Extrapolative Weight Averaging Reveals Correctness-Efficiency Frontiers in Code RL
This paper investigates whether extrapolative weight averaging of RL-trained checkpoints can extend Pareto frontiers between competing objectives (correctness vs. computational efficiency) without additional training. Starting from a shared initialization, the authors train checkpoints under nested unit-test coverage regimes for competitive programming tasks, revealing a correctness-efficiency frontier where higher-coverage rewards reduce optimization failures but increase correctness failures. Extrapolation beyond trained endpoints produces complementary policies that, when ensembled, improve pass@250 on LCB/hard by 3.3% over the best single checkpoint at matched sample budget. Results hold across 7B and 32B model scales and three inference settings: pure reasoning, tool use, and agentic coding.
Reasoning in Memory (RiM): Latent Reasoning via Working Memory Blocks in LLMs
RiM introduces a latent reasoning method that replaces autoregressive chain-of-thought token generation with fixed sequences of special 'memory block' tokens, allowing LLMs to perform internal computation without externalizing intermediate steps. These memory blocks are processed in a single forward pass rather than generated autoregressively, improving compute efficiency at test time. Training uses a two-stage curriculum: first grounding memory blocks by predicting explicit reasoning steps, then discarding step-level supervision and refining answers iteratively. Experiments across multiple model families and sizes show RiM matches or exceeds existing latent reasoning methods.

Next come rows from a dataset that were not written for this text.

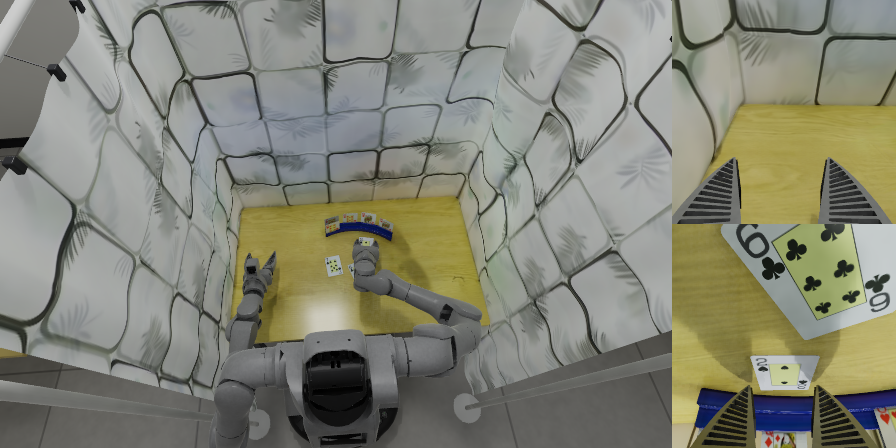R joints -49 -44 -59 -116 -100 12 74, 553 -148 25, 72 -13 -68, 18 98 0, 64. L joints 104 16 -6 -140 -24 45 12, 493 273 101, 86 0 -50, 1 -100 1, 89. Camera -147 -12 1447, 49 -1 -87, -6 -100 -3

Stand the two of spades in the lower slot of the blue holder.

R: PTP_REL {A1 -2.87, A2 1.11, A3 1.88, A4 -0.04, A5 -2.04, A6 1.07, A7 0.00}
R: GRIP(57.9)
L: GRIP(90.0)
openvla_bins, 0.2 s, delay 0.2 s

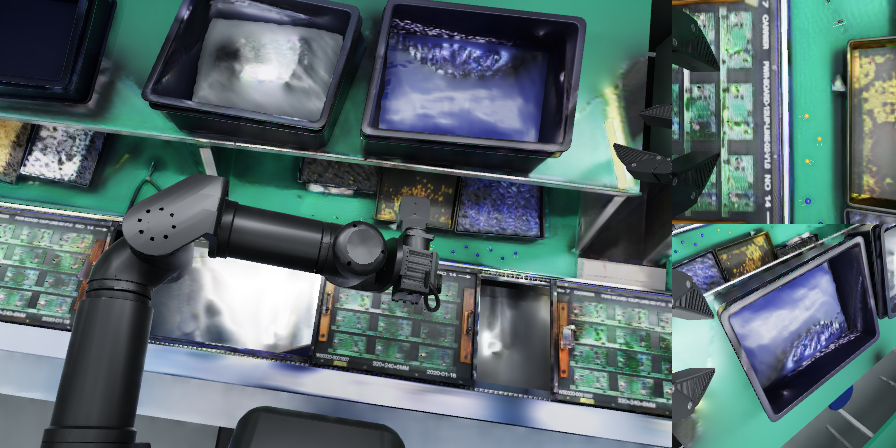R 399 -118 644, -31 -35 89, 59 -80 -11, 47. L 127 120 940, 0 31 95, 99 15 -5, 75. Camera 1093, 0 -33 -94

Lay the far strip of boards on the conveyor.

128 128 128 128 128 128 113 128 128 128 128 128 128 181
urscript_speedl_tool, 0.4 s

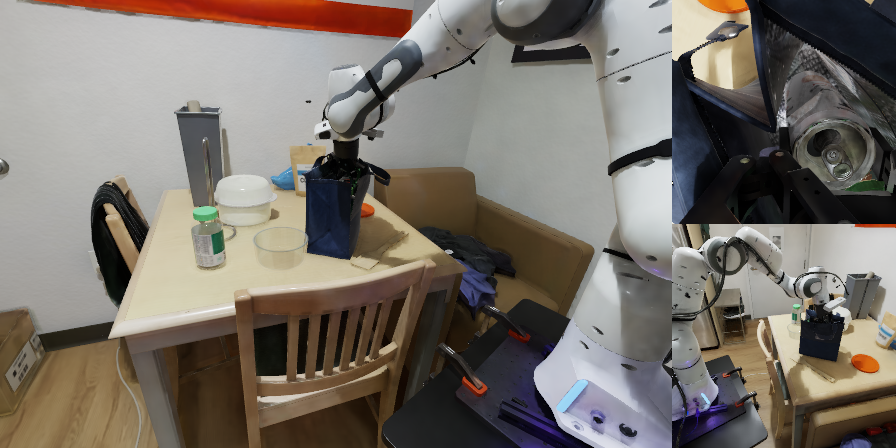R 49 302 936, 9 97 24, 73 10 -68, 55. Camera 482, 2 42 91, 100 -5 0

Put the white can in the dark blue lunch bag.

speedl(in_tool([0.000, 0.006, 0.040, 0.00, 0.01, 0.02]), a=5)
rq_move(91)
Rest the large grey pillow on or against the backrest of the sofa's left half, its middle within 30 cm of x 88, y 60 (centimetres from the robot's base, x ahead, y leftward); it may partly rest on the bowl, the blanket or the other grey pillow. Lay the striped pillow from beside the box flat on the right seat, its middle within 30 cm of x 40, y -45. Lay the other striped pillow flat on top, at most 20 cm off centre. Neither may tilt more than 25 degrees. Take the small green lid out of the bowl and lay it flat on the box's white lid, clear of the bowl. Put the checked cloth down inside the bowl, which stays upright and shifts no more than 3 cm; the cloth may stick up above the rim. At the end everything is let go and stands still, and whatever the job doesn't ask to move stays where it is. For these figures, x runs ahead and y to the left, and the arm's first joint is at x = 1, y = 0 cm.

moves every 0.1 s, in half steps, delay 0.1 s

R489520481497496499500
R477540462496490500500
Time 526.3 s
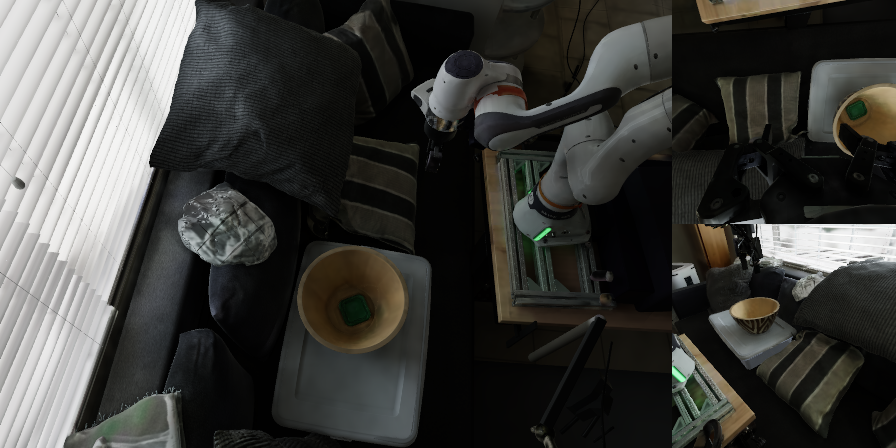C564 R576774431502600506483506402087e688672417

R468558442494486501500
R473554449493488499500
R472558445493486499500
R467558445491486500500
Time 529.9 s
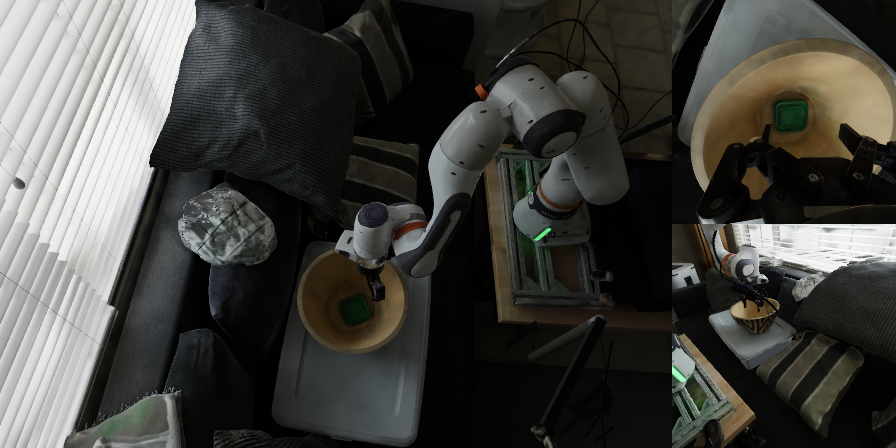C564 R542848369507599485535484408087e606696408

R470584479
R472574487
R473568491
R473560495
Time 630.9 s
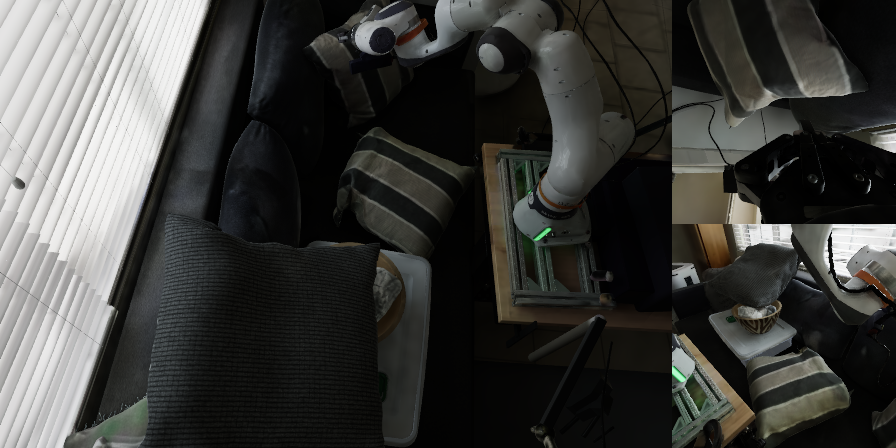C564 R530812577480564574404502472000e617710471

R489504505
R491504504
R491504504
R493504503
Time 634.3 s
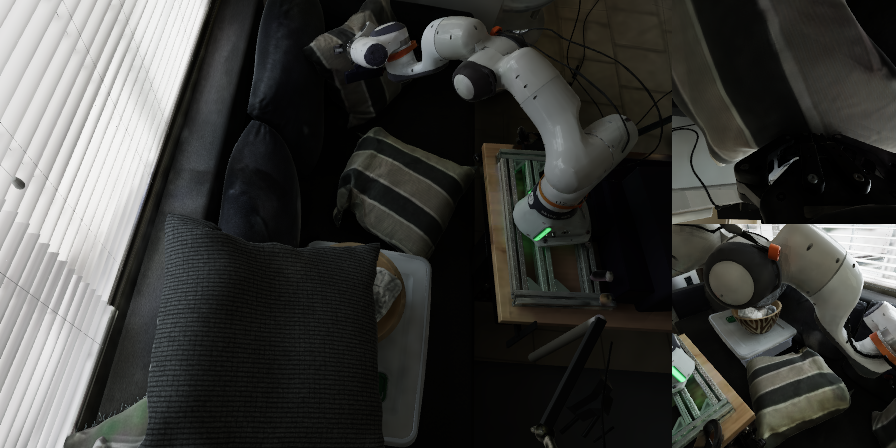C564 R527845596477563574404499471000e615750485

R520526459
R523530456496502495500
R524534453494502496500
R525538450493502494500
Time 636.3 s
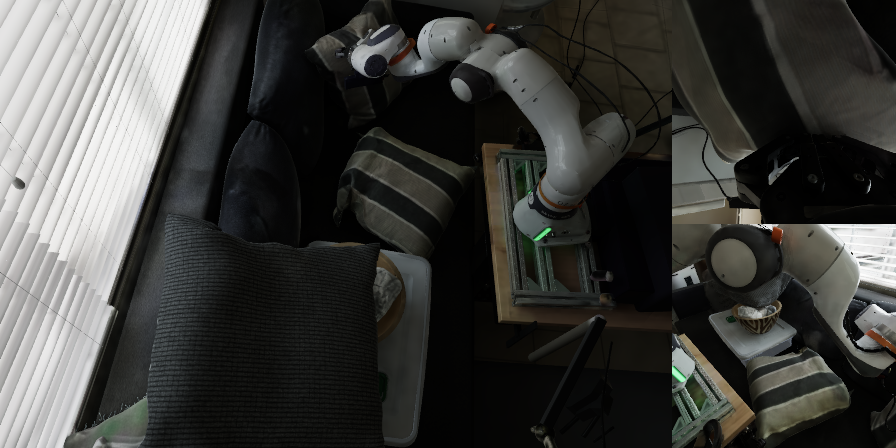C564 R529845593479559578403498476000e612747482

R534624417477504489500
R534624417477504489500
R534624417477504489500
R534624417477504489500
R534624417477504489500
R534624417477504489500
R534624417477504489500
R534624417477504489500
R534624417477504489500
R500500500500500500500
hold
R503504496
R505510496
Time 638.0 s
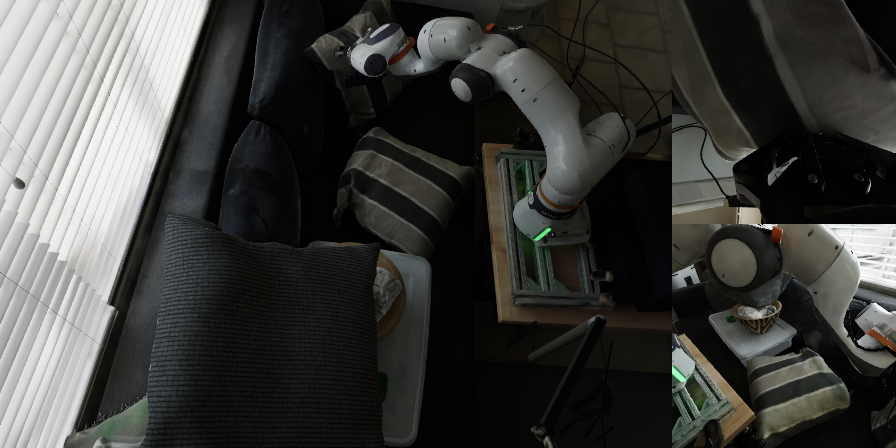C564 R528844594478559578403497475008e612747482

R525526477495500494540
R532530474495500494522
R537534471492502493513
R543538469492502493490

RA-RFT: Retrieval-Augmented Reinforcement Fine-Tuning teaches LLMs to reason by analogy
Researchers propose Retrieval-Augmented Reinforcement Fine-Tuning (RA-RFT), a post-training framework that trains a retriever to rank contexts by expected reasoning benefit rather than semantic similarity, then fine-tunes a policy model via reinforcement learning using retrieved analogous demonstrations. The key insight is that reasoning-relevant retrieval surfaces complementary solution strategies rather than superficially similar problems. On mathematical reasoning benchmarks, RA-RFT improves AIME 2025 average@32 accuracy by 7.1 and 2.8 points over GRPO for Qwen3-1.7B and Qwen3-4B respectively, suggesting reasoning-aware retrieval is orthogonal to reward design and training curriculum improvements.

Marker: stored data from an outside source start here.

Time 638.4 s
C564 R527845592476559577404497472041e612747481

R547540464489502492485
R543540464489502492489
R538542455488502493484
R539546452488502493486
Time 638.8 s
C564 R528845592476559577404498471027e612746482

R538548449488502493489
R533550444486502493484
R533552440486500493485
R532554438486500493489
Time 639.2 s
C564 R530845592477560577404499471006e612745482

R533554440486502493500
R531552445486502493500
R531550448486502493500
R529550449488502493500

RELEX: Extrapolating LLM RLVR Training via Rank-1 Parameter Trajectories
This paper demonstrates that RLVR weight update trajectories are extremely low-rank and near-linearly predictable, with a rank-1 approximation capturing most downstream performance gains. The authors propose RELEX, a compute-efficient method that observes a short training window, estimates the rank-1 subspace, and extrapolates future checkpoints via linear regression—requiring no additional training. Evaluated on Qwen2.5-Math-1.5B, Qwen3-4B-Base, and Qwen3-8B-Base, RELEX matches or exceeds full RLVR performance using as few as 15% of training steps, and can extrapolate up to 10–20× beyond the observed prefix. The authors attribute the method's effectiveness to a denoising effect from rank-1 projection that discards stochastic optimization noise.